I’m not one to post religious video clips or quote scripture, because I prefer a more quiet faith walk. But I do pray every day for my family, especially my kids, grandkids and niece. It’s a scary world out there and I believe in the power of prayer.
Despite my strong faith, bad things do happen, and Minneapolis was the scene earlier this week.
My heart aches for the families, teachers and community of Annunciation Church & School in Minneapolis.
Families should not have to worry about sending their children to school or to church. Teachers should not have to protect their students from predators armed with weapons.
As I watched all the noise of the news—speculation, varying angles and aftermath—one individual and his words stuck out to me: Minneapolis Mayor Jacob Frey pointed out something that made me put down the spoon I was eating my morning oatmeal with and rewind and listen again to the TV.
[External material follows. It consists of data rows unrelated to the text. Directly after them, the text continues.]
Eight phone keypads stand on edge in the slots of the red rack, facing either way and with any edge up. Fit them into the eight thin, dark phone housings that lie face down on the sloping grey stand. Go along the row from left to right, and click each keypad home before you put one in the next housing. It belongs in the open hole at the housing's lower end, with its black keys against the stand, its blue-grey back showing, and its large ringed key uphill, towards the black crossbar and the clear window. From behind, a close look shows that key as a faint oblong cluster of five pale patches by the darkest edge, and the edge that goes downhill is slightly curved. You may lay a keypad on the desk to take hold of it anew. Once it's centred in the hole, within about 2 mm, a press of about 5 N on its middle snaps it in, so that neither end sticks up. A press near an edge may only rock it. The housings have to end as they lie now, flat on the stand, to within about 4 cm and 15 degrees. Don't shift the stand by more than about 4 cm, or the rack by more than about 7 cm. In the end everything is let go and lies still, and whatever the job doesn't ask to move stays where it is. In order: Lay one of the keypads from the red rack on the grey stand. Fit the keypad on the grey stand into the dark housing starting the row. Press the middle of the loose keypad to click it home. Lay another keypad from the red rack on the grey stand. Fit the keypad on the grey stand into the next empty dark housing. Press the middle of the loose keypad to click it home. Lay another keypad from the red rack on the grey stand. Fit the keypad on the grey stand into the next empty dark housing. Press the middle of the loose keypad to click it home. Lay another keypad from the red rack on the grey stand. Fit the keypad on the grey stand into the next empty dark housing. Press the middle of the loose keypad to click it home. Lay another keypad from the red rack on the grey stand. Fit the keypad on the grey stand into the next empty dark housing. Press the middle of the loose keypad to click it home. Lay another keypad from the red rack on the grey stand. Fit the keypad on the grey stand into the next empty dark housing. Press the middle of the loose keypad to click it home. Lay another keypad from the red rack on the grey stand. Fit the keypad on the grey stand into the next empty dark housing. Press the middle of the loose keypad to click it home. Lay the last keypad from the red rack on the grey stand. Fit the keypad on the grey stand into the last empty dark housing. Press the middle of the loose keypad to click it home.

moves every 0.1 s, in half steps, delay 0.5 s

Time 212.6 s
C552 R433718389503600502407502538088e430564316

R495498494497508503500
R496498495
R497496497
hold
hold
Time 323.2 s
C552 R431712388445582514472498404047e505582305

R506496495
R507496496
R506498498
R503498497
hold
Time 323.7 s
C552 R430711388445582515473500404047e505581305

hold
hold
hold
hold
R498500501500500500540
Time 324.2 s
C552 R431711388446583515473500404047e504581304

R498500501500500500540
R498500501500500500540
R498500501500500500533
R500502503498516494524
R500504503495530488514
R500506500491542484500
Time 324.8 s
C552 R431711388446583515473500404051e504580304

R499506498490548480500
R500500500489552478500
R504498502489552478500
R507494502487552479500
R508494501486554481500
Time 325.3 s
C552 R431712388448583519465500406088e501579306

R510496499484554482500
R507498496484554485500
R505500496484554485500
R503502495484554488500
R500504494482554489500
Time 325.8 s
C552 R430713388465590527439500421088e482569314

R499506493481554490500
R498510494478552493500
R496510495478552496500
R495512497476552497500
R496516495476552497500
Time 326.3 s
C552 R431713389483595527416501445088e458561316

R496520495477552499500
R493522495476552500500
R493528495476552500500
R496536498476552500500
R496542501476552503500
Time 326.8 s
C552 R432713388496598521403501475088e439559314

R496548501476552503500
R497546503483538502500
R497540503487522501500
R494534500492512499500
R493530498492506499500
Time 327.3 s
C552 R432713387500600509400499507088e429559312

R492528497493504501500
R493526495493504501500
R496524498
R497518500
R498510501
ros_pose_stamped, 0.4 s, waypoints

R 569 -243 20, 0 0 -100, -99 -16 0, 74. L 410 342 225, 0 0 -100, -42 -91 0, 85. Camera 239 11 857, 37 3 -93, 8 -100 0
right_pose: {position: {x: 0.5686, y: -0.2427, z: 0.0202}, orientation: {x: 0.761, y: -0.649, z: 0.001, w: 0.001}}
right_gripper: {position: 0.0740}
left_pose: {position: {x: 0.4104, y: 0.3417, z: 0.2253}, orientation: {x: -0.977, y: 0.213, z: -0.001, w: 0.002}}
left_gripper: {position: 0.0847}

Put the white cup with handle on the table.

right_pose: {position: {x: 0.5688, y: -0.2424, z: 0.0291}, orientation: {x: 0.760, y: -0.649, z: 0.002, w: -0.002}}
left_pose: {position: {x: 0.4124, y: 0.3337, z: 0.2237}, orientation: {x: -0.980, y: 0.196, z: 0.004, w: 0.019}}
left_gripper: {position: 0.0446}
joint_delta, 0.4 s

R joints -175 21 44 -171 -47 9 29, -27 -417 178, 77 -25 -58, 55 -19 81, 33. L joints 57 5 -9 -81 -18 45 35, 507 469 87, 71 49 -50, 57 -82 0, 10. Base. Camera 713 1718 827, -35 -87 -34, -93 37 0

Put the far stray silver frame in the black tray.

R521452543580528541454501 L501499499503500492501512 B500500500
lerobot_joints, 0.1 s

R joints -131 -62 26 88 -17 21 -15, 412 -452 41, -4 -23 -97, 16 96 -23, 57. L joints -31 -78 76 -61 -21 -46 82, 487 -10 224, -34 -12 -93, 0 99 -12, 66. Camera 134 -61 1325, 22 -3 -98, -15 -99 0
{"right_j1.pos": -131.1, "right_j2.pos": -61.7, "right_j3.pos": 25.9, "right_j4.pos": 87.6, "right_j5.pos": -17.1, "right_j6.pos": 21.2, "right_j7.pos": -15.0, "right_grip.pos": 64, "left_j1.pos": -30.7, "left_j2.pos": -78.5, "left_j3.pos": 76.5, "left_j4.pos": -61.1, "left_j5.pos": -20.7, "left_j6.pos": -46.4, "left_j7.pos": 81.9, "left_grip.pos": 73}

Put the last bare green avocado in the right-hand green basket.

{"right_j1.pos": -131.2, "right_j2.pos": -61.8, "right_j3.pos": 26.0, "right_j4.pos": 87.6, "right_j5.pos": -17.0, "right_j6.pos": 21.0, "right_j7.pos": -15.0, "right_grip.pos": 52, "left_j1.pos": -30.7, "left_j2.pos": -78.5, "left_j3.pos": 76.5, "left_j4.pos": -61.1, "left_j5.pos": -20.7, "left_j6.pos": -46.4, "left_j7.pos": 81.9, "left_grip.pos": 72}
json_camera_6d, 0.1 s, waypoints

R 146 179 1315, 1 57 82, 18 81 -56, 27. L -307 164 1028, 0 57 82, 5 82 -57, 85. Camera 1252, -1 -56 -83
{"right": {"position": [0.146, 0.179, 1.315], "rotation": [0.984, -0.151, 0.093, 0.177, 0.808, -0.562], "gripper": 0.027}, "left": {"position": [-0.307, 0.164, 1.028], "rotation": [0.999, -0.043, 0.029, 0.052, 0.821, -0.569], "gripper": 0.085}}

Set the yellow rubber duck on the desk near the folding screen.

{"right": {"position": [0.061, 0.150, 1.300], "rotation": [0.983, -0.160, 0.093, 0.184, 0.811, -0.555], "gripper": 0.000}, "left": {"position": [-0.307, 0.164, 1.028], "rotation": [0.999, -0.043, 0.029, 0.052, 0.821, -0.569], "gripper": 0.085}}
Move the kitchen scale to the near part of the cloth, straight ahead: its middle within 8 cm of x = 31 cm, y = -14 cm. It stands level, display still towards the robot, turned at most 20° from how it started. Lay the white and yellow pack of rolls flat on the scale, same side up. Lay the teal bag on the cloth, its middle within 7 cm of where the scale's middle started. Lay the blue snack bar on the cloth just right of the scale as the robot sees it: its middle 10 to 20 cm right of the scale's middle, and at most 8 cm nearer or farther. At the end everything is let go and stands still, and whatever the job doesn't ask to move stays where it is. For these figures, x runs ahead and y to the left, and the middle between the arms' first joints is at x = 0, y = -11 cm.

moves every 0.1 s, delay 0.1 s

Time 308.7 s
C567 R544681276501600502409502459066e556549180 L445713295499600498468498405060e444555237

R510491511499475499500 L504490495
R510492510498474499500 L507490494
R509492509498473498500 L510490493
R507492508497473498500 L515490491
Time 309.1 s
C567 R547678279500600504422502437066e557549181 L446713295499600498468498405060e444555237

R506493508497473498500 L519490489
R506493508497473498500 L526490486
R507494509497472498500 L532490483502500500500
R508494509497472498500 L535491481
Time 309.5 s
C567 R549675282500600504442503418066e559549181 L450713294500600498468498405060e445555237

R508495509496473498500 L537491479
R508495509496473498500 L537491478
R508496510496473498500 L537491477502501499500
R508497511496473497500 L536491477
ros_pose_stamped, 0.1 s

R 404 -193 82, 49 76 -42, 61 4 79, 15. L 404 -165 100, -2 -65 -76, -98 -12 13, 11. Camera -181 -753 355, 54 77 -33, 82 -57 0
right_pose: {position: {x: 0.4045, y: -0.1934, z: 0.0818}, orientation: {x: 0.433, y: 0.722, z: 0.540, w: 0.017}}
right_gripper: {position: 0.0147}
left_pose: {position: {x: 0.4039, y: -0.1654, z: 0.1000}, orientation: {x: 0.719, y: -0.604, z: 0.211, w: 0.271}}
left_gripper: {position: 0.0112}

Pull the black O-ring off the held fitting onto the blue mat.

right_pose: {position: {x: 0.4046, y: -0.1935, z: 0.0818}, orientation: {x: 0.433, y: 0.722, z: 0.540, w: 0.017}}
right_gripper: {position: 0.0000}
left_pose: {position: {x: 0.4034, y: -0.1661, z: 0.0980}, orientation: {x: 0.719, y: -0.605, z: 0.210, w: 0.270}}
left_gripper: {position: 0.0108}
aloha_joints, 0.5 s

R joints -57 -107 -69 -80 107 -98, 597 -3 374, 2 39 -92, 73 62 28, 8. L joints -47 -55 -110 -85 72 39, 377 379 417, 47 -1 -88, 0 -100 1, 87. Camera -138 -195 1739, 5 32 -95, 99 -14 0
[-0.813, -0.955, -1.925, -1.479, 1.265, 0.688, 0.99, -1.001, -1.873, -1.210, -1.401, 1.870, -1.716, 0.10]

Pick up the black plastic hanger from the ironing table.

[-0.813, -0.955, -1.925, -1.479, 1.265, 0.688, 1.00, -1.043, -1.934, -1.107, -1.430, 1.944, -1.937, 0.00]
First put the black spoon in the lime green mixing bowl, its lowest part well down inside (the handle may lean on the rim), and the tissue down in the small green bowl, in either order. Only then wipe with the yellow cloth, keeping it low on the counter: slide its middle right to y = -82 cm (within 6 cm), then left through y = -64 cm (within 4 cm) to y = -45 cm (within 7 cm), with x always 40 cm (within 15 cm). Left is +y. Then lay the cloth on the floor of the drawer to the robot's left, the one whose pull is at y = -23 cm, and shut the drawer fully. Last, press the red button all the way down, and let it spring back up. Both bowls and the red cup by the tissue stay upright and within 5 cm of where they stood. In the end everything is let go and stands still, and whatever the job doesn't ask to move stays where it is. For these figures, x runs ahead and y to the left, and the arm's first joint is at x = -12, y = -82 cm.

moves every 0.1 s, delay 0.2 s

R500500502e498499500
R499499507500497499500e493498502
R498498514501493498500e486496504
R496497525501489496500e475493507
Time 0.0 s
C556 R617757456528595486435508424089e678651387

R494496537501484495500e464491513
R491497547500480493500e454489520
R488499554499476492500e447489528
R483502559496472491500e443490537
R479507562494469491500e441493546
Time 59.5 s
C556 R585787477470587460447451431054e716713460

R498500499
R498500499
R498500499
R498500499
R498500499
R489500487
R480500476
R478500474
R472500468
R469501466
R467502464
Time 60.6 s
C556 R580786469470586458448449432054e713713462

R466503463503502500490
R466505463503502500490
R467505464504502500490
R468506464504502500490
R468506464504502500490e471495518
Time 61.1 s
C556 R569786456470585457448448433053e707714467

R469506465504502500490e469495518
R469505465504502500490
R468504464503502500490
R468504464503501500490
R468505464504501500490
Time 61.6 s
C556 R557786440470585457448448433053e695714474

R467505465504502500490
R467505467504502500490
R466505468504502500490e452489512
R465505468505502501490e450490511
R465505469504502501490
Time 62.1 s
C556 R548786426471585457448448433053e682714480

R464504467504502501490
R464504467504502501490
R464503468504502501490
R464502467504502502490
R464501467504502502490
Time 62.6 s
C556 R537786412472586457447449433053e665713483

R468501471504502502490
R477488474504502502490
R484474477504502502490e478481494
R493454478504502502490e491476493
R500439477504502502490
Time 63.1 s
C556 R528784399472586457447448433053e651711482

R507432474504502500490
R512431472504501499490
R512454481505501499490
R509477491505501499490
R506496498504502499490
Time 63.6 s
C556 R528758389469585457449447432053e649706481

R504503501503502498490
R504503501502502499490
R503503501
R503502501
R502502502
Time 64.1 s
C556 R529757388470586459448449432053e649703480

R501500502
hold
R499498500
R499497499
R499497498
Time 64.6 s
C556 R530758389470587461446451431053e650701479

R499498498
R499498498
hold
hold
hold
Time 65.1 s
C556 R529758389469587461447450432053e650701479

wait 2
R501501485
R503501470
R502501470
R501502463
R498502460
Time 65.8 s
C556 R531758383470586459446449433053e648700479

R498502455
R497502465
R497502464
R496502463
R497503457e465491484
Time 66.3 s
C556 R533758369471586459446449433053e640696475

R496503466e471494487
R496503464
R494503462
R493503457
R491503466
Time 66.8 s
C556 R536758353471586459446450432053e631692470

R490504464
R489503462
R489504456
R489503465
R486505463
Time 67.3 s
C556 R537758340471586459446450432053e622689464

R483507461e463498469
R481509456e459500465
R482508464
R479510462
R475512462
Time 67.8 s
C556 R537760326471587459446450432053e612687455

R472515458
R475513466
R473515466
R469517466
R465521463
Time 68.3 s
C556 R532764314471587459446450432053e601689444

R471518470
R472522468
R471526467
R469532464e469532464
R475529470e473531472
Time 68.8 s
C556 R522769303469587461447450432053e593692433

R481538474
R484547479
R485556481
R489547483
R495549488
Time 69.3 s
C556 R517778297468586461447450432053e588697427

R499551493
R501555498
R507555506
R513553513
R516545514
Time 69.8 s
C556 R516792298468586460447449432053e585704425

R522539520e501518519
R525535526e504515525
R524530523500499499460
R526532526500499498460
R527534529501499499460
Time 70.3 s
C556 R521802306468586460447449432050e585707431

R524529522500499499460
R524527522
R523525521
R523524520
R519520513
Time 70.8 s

During a press conference, Frey said the following:
He’s not wrong.
We can all drop to our knees in prayer. We can sit in a pew and toss some cash into the collection plates and go back to the safety of our homes. Will prayer alone prevent the next incident? Nope.
But this.has.to.stop. As a parent and grandparent, I believe we ALL have a responsibility to prevent the violence affecting our nation.
The tragedy that unfolded earlier this week is unimaginable—yet it has happened far too often.
In this event, the perpetrator (I will refer to this individual as a “perp” because I don’t want to make the name famous) clearly had mental health issues.
I say clearly because anyone who commits such a crime isn’t of sound mind.
Reports said the perp left writings that included alleged problems including being “angry depressed and struggling with how to navigate everyday life.”
According to news reports, although the perp didn’t have a criminal history to speak of, they found evidence the perp was “obsessed with violence” and allegedly had “multiple weapons”.
I’m not going to point fingers and play the blame game. I think this individual was failed on a variety of levels and there had to be warning signs that were either ignored or help wasn’t able to be provided.
So where are we in our society? Who do we want to be? What are we willing to tolerate?
Let’s, for a moment, set aside the gun rationale. (I’m a big believer that guns don’t kill people, people kill people.)
So how is it that this individual and countless others have been able to commit these horrific crimes?
Where did we fail them?
Were we afraid to speak up and speak out?
Did we not offer a place of support for an individual who is struggling?
Do we not have the services to address mental health issues?
How much intervention might we have been able to provide?
Or did we deliberately turn a blind eye because we simply hoped whatever the concern was would either resolve itself or become someone else’s problem?
Are we, as a society, ready to make some hard choices and set some boundaries and enforce appropriate punishment, when necessary? Do we need certain guidelines and restrictions? Are we ready to implement plans for getting at-risk individuals the help they need, even if it means tough love?
And whose responsibility is it?
I would argue it is our responsibility as parents and grandparents to start at home.
Check in with the next generation. How are they? Are they spending a lot of time alone? Always looking at a screen? Do they have healthy relationships with friends, parents and extended family?
What are their interests? Do they have a “safe space” or person they feel comfortable talking to about life’s challenges?
How well do you know your kids/grandkids?
Please pray for your children and grandchildren if you feel so inclined. But just as important, please step up and be that person they can go to for guidance. Don’t tell them what they want to hear and promise them that things will get better.
Share your life experience with them. Praise them when they are doing great things, but don’t be afraid to guide them back into their lane when they are getting out of line.
Lobby your legislators about issues and concerns. Make sure your voice is heard.
Donate money to some community organizations that are making a positive difference in your community.
I believe grandparents have superpowers! That’s why we are called GRANDparents.
You may not be able to save the world, but starting with your family and those in your circles is a great start! Imagine if we all did that, how many lives we could affect!
I don’t want to see any more families in pain. Our children deserve better.
We have got to be the change we want to see. It’s up to us. Stand up. Speak out. And for heaven’s sake, let’s start paying attention and listening to our youngsters. You have the potential to save a life.